2017:651 - Kilberry Graveyard Wall, Meath

NMI Burial Excavation Records

County: Meath Site name: Kilberry Graveyard Wall

Sites and Monuments Record No.: ME018-022 Licence number: 16E0045

Author: Niall Roycroft

Site type: Boundary wall partial reconstruction

Period/Dating:

ITM: E 687091m, N 773878m

Latitude, Longitude (decimal degrees): 53.707318, -6.680864

Archaeological monitoring was undertaken on the Kilberry Graveyard Wall Refurbishment alongside the R163 (Kilberry-Slane Road) in the townland of Castletown Kilberry.

The R163 Graveyard wall / boundary measured approximately 88m E-W. The works also included a record and assessment of the RMP Kilberry Church ME018-022 and associated graveyard ME022001 in the possession of Meath County Council.

Works involved demolishing the existing wall/boundary and excavating back approximately 1m-1.5m into the higher ground to the north of the road. The Graveyard wall/boundary included an inscribed stone commemorated a set of Gate Piers built by Christopher Everard in 1715. The original piers had been removed in the past and replaced by a pair of octagonal gate piers that are probably later 19th century.

Probable early medieval evidence came from two iron smelting pits that had been disturbed by ploughing. From one pit came an ore or slag bloom processing anvil of local stone. The anvil had a basin-shaped hollow and a projection on the front similar to a modern anvil ‘horn’. One piece of slag bloom was also found. Considerable post-medieval and modern ploughsoils up to 1m deep covered the earlier levels.

The graveyard wall to the R163 appears to have been built around 1800 and was found to contain 21 pieces of reused 13th century moulded imported Dundry (near Bristol in England) stones belonging to now lost church windows. Three different central window mullion styles implied at least three, two-light windows, plus two pieces of probably 18th century plain red floor tiles showed the floor. A further 12 pieces of 13th century window and door stones were recorded within the graveyard, often reused as headstones.

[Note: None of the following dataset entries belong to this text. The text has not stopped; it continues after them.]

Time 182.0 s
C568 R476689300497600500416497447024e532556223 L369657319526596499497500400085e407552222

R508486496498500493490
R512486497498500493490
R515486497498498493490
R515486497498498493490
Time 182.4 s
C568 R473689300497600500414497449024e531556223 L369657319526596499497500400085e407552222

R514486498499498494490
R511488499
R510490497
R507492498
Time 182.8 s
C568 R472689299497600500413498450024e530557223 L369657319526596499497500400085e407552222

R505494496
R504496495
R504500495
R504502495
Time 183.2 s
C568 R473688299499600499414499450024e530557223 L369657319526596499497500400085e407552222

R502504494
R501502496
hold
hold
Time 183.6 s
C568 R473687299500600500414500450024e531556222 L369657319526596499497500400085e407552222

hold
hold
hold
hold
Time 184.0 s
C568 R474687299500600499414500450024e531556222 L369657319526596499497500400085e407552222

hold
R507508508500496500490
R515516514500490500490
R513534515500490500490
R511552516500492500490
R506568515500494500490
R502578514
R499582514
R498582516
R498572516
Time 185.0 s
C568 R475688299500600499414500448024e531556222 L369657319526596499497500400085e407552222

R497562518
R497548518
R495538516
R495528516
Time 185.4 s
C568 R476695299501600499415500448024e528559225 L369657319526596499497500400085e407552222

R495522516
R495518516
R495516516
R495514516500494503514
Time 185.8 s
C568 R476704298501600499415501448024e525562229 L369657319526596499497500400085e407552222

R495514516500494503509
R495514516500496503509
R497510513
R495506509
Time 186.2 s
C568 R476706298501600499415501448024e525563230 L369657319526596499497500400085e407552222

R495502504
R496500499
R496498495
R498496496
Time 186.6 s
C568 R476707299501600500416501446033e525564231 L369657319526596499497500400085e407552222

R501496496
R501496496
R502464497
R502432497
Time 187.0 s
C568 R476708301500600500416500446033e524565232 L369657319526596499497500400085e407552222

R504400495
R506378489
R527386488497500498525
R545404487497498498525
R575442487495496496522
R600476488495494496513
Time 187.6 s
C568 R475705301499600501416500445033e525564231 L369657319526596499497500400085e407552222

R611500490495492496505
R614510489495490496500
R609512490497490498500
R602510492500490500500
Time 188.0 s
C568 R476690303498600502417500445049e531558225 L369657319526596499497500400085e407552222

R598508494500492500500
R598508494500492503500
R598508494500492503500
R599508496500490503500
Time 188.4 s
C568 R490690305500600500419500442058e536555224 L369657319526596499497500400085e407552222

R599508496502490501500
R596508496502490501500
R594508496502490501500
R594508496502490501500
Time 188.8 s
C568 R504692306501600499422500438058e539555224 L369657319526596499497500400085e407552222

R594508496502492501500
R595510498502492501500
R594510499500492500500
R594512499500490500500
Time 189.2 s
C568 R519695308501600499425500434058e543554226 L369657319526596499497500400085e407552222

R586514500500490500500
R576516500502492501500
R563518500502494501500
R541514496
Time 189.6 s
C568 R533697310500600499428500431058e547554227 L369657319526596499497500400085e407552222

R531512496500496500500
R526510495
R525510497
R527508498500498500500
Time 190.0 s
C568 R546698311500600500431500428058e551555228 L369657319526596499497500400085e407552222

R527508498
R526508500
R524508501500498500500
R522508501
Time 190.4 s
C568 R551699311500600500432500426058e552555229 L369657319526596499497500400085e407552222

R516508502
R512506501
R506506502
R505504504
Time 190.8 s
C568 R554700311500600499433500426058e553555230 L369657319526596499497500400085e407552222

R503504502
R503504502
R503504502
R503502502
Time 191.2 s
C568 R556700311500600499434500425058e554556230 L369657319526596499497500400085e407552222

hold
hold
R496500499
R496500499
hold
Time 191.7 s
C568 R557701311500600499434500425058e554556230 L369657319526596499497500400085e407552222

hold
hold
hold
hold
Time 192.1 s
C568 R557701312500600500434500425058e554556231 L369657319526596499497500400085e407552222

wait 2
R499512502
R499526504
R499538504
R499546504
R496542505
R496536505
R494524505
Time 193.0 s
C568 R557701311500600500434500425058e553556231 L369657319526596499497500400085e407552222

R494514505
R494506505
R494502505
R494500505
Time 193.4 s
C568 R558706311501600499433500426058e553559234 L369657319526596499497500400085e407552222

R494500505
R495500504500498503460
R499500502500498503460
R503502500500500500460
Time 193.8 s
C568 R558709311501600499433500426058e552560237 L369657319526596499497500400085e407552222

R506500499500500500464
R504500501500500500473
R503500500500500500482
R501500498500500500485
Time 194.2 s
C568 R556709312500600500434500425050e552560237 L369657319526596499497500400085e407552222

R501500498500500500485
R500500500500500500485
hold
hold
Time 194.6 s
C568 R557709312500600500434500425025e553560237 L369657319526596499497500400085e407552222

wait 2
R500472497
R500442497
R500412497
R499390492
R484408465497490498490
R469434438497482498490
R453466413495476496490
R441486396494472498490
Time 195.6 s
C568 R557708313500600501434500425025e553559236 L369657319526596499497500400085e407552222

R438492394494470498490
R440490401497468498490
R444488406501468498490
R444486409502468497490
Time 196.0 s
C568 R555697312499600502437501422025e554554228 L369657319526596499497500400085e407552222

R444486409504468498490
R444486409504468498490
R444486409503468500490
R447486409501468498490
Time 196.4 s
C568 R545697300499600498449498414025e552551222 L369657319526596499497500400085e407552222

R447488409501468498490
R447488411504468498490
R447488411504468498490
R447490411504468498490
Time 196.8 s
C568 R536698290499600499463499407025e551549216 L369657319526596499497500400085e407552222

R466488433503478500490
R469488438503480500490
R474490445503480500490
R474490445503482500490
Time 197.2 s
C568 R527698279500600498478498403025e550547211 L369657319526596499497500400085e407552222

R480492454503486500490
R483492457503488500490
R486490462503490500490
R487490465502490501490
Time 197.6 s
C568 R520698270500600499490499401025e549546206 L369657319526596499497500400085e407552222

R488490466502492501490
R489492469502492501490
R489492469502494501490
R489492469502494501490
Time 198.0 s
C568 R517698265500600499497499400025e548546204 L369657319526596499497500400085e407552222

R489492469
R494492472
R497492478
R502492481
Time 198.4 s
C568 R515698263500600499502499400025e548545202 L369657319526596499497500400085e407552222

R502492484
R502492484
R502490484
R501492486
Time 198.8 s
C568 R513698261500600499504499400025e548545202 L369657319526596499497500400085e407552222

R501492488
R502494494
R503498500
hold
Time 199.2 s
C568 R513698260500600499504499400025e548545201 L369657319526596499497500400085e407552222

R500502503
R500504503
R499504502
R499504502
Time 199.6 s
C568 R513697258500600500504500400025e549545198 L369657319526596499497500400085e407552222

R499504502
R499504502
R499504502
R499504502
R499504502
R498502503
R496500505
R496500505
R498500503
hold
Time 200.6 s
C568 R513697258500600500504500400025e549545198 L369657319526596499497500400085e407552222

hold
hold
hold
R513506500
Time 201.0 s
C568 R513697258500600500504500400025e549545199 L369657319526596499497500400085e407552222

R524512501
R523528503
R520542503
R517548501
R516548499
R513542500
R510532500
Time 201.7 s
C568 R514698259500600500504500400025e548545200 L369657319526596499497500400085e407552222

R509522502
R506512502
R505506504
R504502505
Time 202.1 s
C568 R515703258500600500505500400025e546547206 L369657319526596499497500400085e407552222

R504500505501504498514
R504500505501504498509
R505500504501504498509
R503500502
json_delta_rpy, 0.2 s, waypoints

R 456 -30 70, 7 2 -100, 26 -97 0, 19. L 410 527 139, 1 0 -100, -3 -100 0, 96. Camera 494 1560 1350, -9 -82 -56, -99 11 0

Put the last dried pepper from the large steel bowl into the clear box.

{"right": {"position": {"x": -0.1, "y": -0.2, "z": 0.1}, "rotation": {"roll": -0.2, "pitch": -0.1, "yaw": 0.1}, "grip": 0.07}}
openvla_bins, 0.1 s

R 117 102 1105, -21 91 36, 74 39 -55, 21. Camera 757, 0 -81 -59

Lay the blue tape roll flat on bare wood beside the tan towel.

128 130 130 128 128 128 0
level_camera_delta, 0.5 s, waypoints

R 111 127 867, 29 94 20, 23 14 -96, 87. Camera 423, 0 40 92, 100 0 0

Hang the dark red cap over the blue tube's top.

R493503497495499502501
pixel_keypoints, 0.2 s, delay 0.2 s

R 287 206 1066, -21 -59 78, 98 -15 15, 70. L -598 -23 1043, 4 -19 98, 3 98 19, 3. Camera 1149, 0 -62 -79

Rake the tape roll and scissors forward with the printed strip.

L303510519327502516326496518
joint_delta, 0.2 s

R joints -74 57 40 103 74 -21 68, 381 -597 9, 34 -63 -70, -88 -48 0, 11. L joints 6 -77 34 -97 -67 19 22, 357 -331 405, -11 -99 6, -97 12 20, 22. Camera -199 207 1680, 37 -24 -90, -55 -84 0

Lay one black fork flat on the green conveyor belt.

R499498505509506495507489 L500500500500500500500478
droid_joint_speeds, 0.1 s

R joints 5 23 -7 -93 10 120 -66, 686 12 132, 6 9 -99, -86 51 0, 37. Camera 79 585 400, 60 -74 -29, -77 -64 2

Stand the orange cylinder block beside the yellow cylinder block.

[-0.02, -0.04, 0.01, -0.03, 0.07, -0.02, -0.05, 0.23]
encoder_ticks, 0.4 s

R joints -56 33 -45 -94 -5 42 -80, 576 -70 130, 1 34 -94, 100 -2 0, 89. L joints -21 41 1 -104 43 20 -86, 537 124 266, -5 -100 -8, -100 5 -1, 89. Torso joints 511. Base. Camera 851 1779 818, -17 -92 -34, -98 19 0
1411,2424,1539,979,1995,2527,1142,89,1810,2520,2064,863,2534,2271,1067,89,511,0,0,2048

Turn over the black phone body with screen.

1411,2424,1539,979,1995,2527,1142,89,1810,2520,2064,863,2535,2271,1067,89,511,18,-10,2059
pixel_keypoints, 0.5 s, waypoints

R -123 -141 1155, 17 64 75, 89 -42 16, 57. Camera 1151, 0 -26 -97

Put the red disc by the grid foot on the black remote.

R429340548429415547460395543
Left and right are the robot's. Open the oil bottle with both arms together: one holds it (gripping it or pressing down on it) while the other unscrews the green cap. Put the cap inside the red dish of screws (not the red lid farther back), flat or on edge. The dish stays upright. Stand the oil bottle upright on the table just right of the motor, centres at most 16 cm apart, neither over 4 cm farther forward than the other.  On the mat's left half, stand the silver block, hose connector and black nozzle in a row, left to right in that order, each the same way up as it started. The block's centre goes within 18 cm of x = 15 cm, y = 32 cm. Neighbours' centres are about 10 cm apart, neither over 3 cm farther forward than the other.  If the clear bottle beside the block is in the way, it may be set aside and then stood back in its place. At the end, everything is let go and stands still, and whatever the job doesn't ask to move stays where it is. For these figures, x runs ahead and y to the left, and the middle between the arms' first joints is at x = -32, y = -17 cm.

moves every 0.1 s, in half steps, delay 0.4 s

Also within the graveyard were 13 pieces of probably Killaloe (green) and Welsh (blue) peg-hole roof slates (amongst many fragments without noticeable peg-holes). These probably date from a church refurbishment at the beginning of the 18th century. The north door of the church had been partly exposed in the southern wall. The present works found the blocked opposing North Door. Dean Cogan (1862 Diocese of Meath Vol 1) says that Kilberry Church was reduced in length to its present size in the early 17th century: this work probably involved removing the chancel and any rood screen. An old photograph shows the western gable wall had a two-light window and was capped by a bell-cote. This gable wall fell in recent memory and the current western wall is a modern rebuild. How much other rebuilding went on at that time is not precisely known, but the fallen debris along the outside of the south wall was removed, the church body emptied and then filled with loose stones. A 1968 survey mentions the base to some window mullions in the eastern wall, but these are no longer in situ.